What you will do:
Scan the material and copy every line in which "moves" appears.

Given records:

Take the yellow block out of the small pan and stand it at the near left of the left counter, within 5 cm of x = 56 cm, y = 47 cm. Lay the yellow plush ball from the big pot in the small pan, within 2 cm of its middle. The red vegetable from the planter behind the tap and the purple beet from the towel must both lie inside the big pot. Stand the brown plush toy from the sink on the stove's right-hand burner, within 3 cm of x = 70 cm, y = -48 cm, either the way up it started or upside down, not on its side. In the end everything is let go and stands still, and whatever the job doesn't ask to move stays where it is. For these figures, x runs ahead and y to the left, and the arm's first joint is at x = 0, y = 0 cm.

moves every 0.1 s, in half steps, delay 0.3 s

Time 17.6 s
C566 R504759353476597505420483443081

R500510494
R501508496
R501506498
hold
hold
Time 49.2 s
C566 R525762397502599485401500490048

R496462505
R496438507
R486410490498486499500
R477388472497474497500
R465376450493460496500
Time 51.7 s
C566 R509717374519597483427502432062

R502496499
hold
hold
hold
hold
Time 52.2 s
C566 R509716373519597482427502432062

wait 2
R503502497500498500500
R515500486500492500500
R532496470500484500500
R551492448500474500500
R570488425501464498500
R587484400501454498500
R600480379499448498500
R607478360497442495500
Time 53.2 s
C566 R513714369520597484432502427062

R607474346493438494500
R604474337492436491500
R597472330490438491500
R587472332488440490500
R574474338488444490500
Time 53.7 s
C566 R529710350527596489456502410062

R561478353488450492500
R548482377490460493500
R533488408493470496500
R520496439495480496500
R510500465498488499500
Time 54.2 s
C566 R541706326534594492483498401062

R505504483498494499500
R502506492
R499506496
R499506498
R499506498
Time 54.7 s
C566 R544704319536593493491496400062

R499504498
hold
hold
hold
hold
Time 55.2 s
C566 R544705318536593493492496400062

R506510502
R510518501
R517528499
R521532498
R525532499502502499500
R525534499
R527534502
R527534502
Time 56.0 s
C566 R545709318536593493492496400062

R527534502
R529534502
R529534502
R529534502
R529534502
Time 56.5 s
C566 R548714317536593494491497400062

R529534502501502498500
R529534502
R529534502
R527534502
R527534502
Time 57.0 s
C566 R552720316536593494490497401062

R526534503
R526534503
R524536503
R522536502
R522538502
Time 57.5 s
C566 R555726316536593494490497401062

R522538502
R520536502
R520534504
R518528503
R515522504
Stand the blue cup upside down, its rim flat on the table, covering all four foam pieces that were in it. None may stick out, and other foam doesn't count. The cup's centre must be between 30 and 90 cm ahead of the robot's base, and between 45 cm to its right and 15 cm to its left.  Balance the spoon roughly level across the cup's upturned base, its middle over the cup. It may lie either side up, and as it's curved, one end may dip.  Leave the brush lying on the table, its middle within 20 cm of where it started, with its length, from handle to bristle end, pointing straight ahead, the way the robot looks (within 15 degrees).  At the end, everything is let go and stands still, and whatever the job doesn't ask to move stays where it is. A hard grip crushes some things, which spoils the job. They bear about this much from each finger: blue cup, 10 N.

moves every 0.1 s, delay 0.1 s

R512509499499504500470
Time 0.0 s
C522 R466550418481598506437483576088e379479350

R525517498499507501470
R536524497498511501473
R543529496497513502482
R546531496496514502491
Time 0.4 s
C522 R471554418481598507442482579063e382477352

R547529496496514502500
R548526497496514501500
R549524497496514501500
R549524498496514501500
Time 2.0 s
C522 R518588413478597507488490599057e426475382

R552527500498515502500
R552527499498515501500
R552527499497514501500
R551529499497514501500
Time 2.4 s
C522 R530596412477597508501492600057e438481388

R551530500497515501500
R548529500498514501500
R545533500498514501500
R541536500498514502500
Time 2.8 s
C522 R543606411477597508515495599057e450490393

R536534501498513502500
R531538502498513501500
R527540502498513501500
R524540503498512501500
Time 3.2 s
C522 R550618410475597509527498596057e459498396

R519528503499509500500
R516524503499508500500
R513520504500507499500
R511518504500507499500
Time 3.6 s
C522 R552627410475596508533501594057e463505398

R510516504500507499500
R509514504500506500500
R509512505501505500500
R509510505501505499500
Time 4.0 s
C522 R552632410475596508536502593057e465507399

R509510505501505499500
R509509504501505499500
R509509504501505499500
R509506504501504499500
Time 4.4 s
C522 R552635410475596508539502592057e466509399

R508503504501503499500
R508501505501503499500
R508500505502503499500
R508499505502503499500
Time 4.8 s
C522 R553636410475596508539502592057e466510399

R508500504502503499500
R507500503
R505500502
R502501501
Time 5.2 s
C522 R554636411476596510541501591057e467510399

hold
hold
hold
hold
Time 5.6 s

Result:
moves every 0.1 s, in half steps, delay 0.3 s
moves every 0.1 s, delay 0.1 s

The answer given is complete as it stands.